Safety in Social Settings

Yes, it's possible to relax and have a good time while still making safety a priority! Whether it's a party, a Family Home Evening activity, or meeting at Swig for a treat, consider these tips for staying safe and looking out for your friends in social settings.

  • Make a plan. If you’re going out, go with people you trust. Agree to watch out for each other and plan to leave together. If your plans change, make sure to touch base with the other people in your group. Don’t leave someone stranded in an unfamiliar or unsafe situation.
  • It’s okay to make something up. If you want to exit a situation immediately and are concerned about frightening or upsetting someone, it’s okay to lie. You are never obligated to remain in a situation that makes you feel uncomfortable, pressured, or threatened. You can also make something up to help a friend leave a situation that you think may be dangerous. Some excuses you could use are needing to take care of another friend or family member, an urgent phone call, not feeling well, and having to be somewhere else by a certain time.
  • Be a good friend. Trust your instincts. If you notice something that doesn’t feel right, it probably isn’t. Learn more about how to keep your friends safe in social settings.

Social Media Safety

What you choose to share on social media is always your decision, but what others choose to do with your information is not always be in your control. Take charge of your personal safety with the following social media safety tips.

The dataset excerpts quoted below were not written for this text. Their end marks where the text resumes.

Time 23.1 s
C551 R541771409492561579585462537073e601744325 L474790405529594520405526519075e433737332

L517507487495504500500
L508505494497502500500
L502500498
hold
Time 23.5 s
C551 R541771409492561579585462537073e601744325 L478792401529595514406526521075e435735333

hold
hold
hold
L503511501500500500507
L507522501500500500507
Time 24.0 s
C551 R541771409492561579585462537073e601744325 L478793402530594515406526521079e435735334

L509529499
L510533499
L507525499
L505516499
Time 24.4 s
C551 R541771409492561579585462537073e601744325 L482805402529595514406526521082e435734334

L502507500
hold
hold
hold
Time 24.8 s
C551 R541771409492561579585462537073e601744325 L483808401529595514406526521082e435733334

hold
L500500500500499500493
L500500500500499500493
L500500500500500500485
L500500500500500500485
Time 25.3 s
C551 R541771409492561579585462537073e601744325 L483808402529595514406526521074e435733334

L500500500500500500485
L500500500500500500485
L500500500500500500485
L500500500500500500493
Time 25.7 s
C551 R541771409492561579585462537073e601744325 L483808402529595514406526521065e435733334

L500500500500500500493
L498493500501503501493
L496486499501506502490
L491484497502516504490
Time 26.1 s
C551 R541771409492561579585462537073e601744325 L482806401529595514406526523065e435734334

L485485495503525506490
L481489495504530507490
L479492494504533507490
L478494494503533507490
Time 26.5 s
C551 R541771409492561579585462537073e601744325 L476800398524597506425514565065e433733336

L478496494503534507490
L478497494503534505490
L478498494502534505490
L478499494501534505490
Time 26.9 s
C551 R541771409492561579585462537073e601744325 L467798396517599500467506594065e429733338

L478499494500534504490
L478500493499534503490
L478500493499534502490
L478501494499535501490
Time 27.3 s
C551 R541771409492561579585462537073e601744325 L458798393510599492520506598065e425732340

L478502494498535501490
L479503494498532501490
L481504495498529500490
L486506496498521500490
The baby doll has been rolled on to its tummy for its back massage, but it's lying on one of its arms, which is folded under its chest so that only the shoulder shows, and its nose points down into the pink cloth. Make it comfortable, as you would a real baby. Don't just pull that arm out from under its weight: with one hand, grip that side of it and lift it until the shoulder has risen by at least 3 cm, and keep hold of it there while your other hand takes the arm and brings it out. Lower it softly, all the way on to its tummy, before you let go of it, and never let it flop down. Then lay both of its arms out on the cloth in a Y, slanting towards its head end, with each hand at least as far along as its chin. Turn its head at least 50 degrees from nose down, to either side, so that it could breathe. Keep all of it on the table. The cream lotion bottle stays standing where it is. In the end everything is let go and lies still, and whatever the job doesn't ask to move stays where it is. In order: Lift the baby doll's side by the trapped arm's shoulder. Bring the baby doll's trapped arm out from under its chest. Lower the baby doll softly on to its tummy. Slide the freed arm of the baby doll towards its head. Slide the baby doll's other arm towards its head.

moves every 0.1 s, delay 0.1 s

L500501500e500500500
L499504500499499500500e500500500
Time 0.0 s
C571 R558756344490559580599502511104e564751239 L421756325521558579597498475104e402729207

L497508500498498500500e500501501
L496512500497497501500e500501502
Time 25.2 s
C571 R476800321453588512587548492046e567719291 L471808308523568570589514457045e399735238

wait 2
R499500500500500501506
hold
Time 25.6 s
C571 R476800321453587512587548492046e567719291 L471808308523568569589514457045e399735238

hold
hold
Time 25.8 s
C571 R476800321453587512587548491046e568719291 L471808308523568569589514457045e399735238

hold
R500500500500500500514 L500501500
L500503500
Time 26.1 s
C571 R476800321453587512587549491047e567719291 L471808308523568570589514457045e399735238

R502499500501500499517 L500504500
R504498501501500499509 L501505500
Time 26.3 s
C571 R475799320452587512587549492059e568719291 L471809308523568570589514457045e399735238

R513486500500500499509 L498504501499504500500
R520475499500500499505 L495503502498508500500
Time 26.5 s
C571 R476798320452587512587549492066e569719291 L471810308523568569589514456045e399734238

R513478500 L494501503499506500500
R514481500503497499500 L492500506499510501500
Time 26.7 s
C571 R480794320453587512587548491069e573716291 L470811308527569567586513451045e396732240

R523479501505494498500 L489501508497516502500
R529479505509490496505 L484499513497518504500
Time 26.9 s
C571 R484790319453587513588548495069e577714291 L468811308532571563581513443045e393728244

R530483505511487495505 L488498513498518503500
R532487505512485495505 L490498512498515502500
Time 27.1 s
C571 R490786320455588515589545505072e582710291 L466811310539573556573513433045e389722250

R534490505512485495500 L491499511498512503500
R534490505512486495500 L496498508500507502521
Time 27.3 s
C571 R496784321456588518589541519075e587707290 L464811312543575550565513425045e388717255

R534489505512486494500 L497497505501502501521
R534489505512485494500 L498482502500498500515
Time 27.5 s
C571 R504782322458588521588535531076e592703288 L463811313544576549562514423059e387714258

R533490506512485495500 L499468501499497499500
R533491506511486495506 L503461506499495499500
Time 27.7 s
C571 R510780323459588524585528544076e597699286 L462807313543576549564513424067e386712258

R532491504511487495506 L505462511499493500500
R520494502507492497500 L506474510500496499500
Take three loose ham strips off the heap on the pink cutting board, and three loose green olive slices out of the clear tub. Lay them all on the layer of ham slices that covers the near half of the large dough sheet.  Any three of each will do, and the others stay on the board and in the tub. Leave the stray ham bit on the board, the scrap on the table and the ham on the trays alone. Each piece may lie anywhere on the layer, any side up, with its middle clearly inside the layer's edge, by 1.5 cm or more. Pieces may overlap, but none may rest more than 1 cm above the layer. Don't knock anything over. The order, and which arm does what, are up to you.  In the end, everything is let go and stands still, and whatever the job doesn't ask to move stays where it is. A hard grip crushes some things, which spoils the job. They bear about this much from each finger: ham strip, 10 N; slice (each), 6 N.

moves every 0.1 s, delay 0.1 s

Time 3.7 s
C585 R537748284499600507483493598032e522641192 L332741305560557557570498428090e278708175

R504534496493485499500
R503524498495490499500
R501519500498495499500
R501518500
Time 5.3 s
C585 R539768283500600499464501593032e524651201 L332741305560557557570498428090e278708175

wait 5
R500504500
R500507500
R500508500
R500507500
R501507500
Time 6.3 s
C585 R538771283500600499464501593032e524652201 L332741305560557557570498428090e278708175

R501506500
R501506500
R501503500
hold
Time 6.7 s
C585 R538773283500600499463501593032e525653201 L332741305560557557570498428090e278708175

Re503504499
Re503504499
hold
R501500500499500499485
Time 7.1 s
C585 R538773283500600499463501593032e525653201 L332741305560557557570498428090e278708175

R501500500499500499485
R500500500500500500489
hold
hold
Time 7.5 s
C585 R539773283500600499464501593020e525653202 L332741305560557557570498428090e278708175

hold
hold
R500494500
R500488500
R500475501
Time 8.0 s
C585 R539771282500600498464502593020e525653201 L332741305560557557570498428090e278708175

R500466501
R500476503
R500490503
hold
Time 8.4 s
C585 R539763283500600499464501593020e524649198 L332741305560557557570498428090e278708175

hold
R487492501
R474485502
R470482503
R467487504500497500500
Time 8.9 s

  • Personalize your privacy settings. Adjust your privacy settings on the site to your comfort level, and select options that limit who can view your information. These site-specific security pages can help you get started.
  • Pause before you post. Before you post, ask yourself if you are comfortable sharing this information with everyone who might see it. Once it’s posted online, it’s there forever. Even content that is deleted can sometimes be accessed by the website or through screenshots of the original post. Content that contains personal information or your whereabouts could pose a safety risk. Other posts may risk portraying you in a negative way, like pictures of partying or insults directed at a specific person or group.
  • Turn off geolocation. Many social media sites or apps will request to access your location, but in most cases this isn’t necessary. You can still get the most out of your online or app experience without sharing where you are. In addition to accessing your location, some sites make this information public. When you “check in” on sites like Facebook or Foursquare, you are sharing your exact location with people you may or may not know.
  • Use a private Internet connection. Avoid public Wi-Fi connections, like those offered at coffee shops or airports, when using a website that asks for a password. Limit your social media usage to personal or private Wi-Fi networks.
  • Talk to your friends about public posts. Let your friends know where you stand on sharing content that may have personally identifying information, like your location or a photo of you. Respect each other’s wishes about deleting posts that may be embarrassing or uncomfortable. Before you post something about another person, whether it mentions them indirectly, by name, or in a picture, ask their permission.
  • Report it. If someone is making you feel uncomfortable online you can report the interaction to the host site. You can use the “report” button near the chat window, flag a post as inappropriate, or submit a screenshot of the interaction directly to the host site.

No tips can absolutely guarantee safety—sexual harassment can happen to anyone. It’s important to remember that if you are sexually harassed or assaulted, it is not your fault. Help and support are available, and you can find more information by contacting the Title IX Office.